I think it will become increasingly important to farmers as well, this more intensive and more practical herd health planning. So we're, we're moving in the right direction. I think as vets, one way to improve the sort of practicality of it is maybe to take that herd health plan away from the kitchen table and away from that cup of tea, sorry, but to take it out and do a farm walk while you're talking about stuff.
It really, it it it It helps to encourage the farmer to engage and to maybe explain the constraints that they have when you're saying, I think you should do this. They can point out the reason that maybe they can't, and it it makes it a bit less paternalistic. It's more of a conversation.
It's more participatory, and it's a lot more practical. So you're gonna see things and do things and spend more time and develop that relationship with that farmer. If you just take it outside, I I'd probably say that that's one small step.
Yeah, thank you. And, and actually make it important in its own right. Someone's saying, what, what do you feel about the, World Health organisation in alluding that vets contribute to antimicrobial resistance in humans?
I, I think this is alluding to it, the most recent, WHO paper that came out around the critically important antimicrobials. Yeah, I think, again, we have to be careful. There is, there is still such a lack of research in this area, but the research is showing that there is a link between the use of antimicrobials in agriculture and the amounts of AR that's being found in humans as well, so they're not wrong in saying that we have ear responsibility, but perhaps the wording can be a little, well, not inflammatory, but just a little bit blame gamey sometimes.

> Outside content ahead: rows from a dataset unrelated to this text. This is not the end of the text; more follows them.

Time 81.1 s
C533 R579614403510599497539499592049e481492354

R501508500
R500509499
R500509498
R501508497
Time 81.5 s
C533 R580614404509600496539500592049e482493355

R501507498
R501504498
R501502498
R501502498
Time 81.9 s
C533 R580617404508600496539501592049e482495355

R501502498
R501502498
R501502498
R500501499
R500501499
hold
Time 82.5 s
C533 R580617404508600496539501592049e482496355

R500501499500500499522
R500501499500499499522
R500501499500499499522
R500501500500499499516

So I think it's very easy to be defensive as vets and feel like we're under fire. But we do need to take some responsibility because we do have some responsibility in this area really. Thank you.

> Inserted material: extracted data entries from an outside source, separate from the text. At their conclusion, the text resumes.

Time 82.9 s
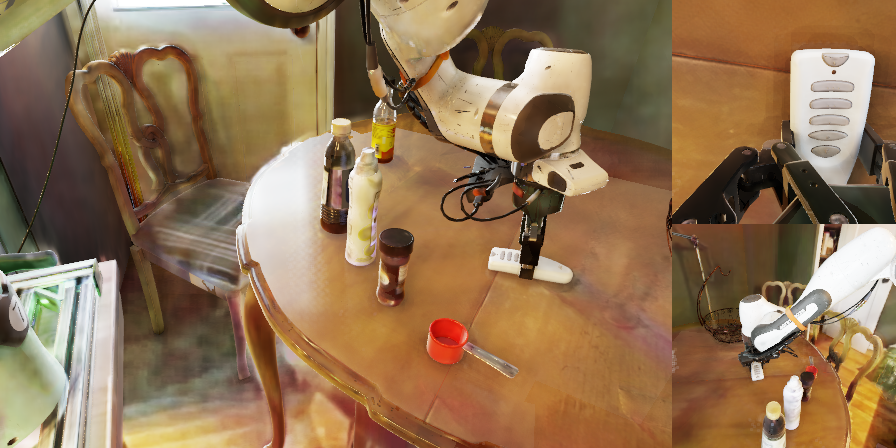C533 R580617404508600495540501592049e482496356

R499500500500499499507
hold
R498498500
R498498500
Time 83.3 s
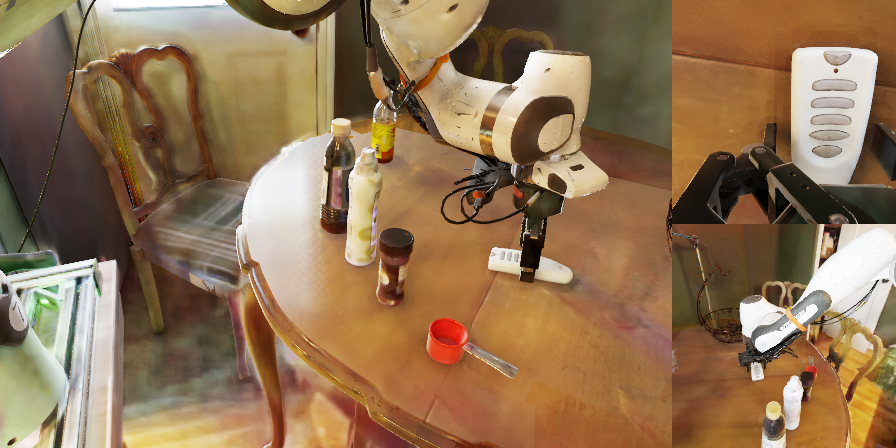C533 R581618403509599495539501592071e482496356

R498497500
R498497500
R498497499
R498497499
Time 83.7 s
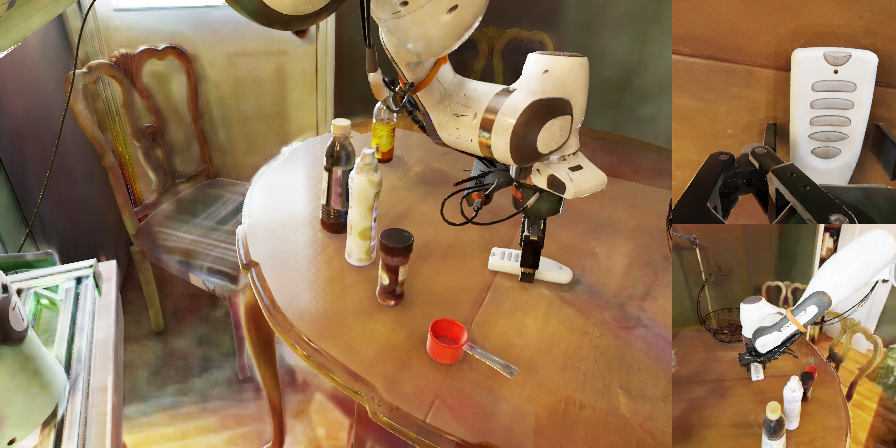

And again, I think when we talk to. Jude before, it was asking, you know, what would be your sort of three top tips to take away when discussing with farmers around antimicrobial microbial usage on the farm. Yeah, that's a really good question actually.
. Just asking them what they think they can do. So like I said, it's this stuff that comes out of the multifacial interviewing and from communication skills, and it's not something that I feel like I was particularly taught well at uni or it was very much in its infancy, but it's, it's seeing what is the, what is it that the farmer wants, not just what your agenda is when you walk on the farm and think, yes, I can change this, that or the other. What does, what's the priority for the farmer?
What are the sort of low hanging fruits? So is it moving to selective dry? Therapy, is it stopping using antibiotic foot baths.
So go for the low hanging fruit always first, because it's an easy win. And yeah, just a really participatory approach. I'm not sure if that was 3, but that's no, that's great.
Thank you. I, I'm with time for one last question. We've talked quite a lot about, the farmer and vet relationship, but what about when a vet down the road is selling antimicrobials that another practises is saying shouldn't be used?
How do we deal with that as a profession? That is the million dollar question, isn't it? Yeah, that's obviously a really difficult one, and it is something that.
I, I've heard said and does happen, definitely, but there are a lot of practises, particularly in the Southwest because that's where I, where I'm sort of based, so that's where I know who have successfully reduced their antimicrobial use and their farmers have stayed with them. They've As I've shown in my presentation, farmers are on board with this. They, they want to be doing something about it.
You might have some farmers that you lose, but you'll gain others for being a proactive practise that looks like it's really doing something about it. So I think overall, it, it shouldn't have too great an effect, hopefully. Well, thank you very much.